Denoting \(F(p)=A'(p)\), we obtain the equations of the characteristics of the system (11)—(12) and the conditions along them in the form

\[ [\operatorname{sh}\eta\pm\mathcal W A'(p)\operatorname{ch}\eta]\,d\psi=n\,d\tau, \qquad \eta\pm A(p)=\mathrm{const}. \tag{13} \]

In what follows we shall consider the case when \(w\) does not depend on \(\sigma/n\), i.e. \(w=w(p)\). Then from \((w/n)_p=1/n\) it follows that
\(n=f(\sigma/n)\exp\{\int [w'(p)-1]w^{-1}\,dp\}\).
Let us denote
\(f\!\left[\frac{\sigma}{n}(\psi)\right]=[z'(\psi)]^{-1}\)
and \(1/n=z'(\psi)\xi(p)\).

In a simple wave the corresponding family of characteristics is a pencil of straight lines in the plane \((z,\tau)\) (and also in the plane \(x,t\)).

Interchanging in the system (11)—(12) the roles of the dependent variables \(\eta\) and \(p\) and the independent variables \(z\) and \(\tau\), we obtain the linear system

\[ \frac{\partial \tau}{\partial p} = \xi(p)\operatorname{sh}\eta\,\frac{\partial z}{\partial p} - w(p)\xi(p)F^2(p)\operatorname{ch}\eta\,\frac{\partial z}{\partial \eta}, \]

\[ \frac{\partial \tau}{\partial \eta} = \xi\,\operatorname{sh}\eta\,\frac{\partial z}{\partial \eta} - w\xi\,\operatorname{ch}\eta\,\frac{\partial z}{\partial p}. \tag{14} \]

Noting that
\(F^2=-\xi'/w\xi=c^2/(\omega w)^2\)
and introducing the variable
\(y=\ln[w(p)\xi(p)]\), from this system we obtain for \(z(\eta,y)\) the linear equation, analogous to (9):

\[ \frac{\omega^2}{c^2}z_{yy} - \left(1-\frac{\omega^2}{c^2}\right)z_y - z_{\eta\eta}=0. \tag{15} \]

The solution of equations (15) and (14) gives a complete picture of the motion, determining \(z(\eta,y)\) and \(\tau(p,\eta)\) for arbitrary \(\psi(z)\) (with an arbitrarily prescribed entropy distribution), in particular for motions with shock waves.

In the nonrelativistic limit \(w/mn\approx c^2+W\), where \(W\) is the nonrelativistic thermal function per unit mass, and condition (10) has the form
\(V=f_1(p)+f_2(S)\), where \(V\) is the specific volume.

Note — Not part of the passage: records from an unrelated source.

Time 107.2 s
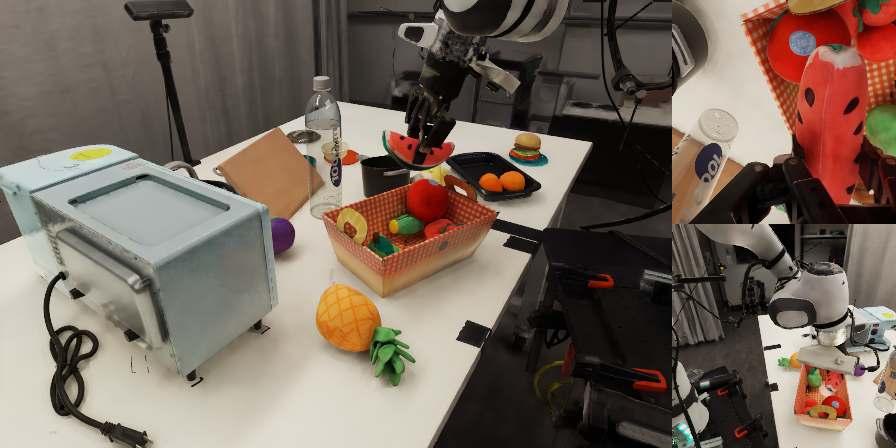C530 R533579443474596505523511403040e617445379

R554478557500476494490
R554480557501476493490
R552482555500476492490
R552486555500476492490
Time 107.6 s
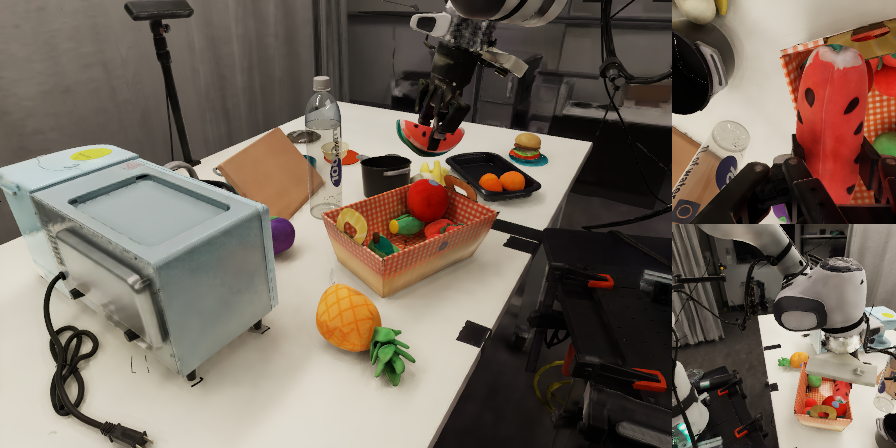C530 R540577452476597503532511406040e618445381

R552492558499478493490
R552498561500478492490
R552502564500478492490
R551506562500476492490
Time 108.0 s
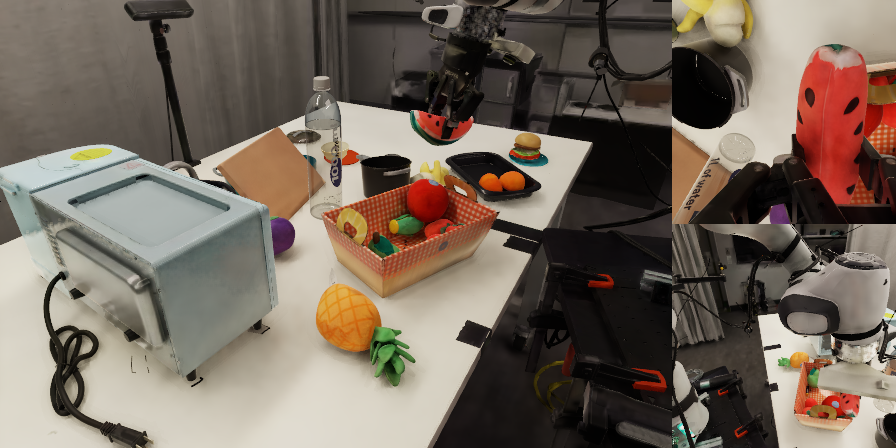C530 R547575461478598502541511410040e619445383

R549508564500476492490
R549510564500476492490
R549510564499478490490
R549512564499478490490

It is important to note that equation (15), derived above for the case \(w=w(p)\) from the system (1)—(3), which contains the law of conservation of particles (3), can also be obtained from the laws of conservation of momentum and energy
\(\partial T_{ik}/\partial x_k=0\), which for \(w=w(p)\) form a closed system. Namely, projecting \(\partial T_{ik}/\partial x_k=0\) in the direction \(U_k\) and in the perpendicular direction, we obtain the system:

\[ \frac{\partial}{\partial x_k} \left[\frac{w u_k}{B(p)}\right]=0, \qquad \frac{w u_k}{B(p)} \frac{\partial}{\partial x_k}\,[B(p)u_\alpha] = -\frac{\partial p}{\partial x_\alpha}, \qquad B(p)=\exp\int \frac{dp}{w(p)}. \tag{16} \]

Introducing \(z\) by the formulas
\(w u_1/B(p)=-\partial z/\partial \tau\),
\(w u_4/B(p)=i\,\partial z/\partial x_1\)
and carrying out transformations analogous to the preceding ones, for \(z(\eta,y)\), where
\(y=\ln B(p)=\int [w(p)]^{-1}\,dp\), we obtain equation (15).

For an ultrarelativistic gas (\(w=4p,\;3\omega^2=c^2\)) this equation was obtained by K. P. Stanyukovich\({}^{6}\). It is analogous to that considered by I. M. Khalatnikov\({}^{4}\) and is of the type of the “telegraph” equation\({}^{7}\).

When considering motions of an ultrarelativistic and also photon gas, when the number of particles is not conserved, it is convenient to introduce an auxiliary gas by means of (16). In this case it is barotropic with velocity
\(\varphi_k=2k^{-1/2}p^{1/4}u_k\), pressure \(p\), and density \(\tilde{\rho}=kp^{1/2}\), where \(k\) is a constant.

Moscow State University
named after M. V. Lomonosov

Received
7 IX 1961

CITED LITERATURE

1. L. D. Landau, E. M. Lifshitz, The Classical Theory of Fields, Moscow, 1960.
2. L. D. Landau, E. M. Lifshitz, Fluid Mechanics, Moscow, 1954.
3. L. I. Sedov, Plane Problems of Hydrodynamics and Aerodynamics, Moscow—Leningrad, 1950.
4. I. M. Khalatnikov, ZhETF, 27, 529 (1954).
5. I. S. Shikin, DAN, 142, No. 2 (1962).
6. K. P. Stanyukovich, DAN, 139, No. 3 (1961).
7. R. Courant, D. Hilbert, Methods of Mathematical Physics, 2, Moscow—Leningrad, 1951.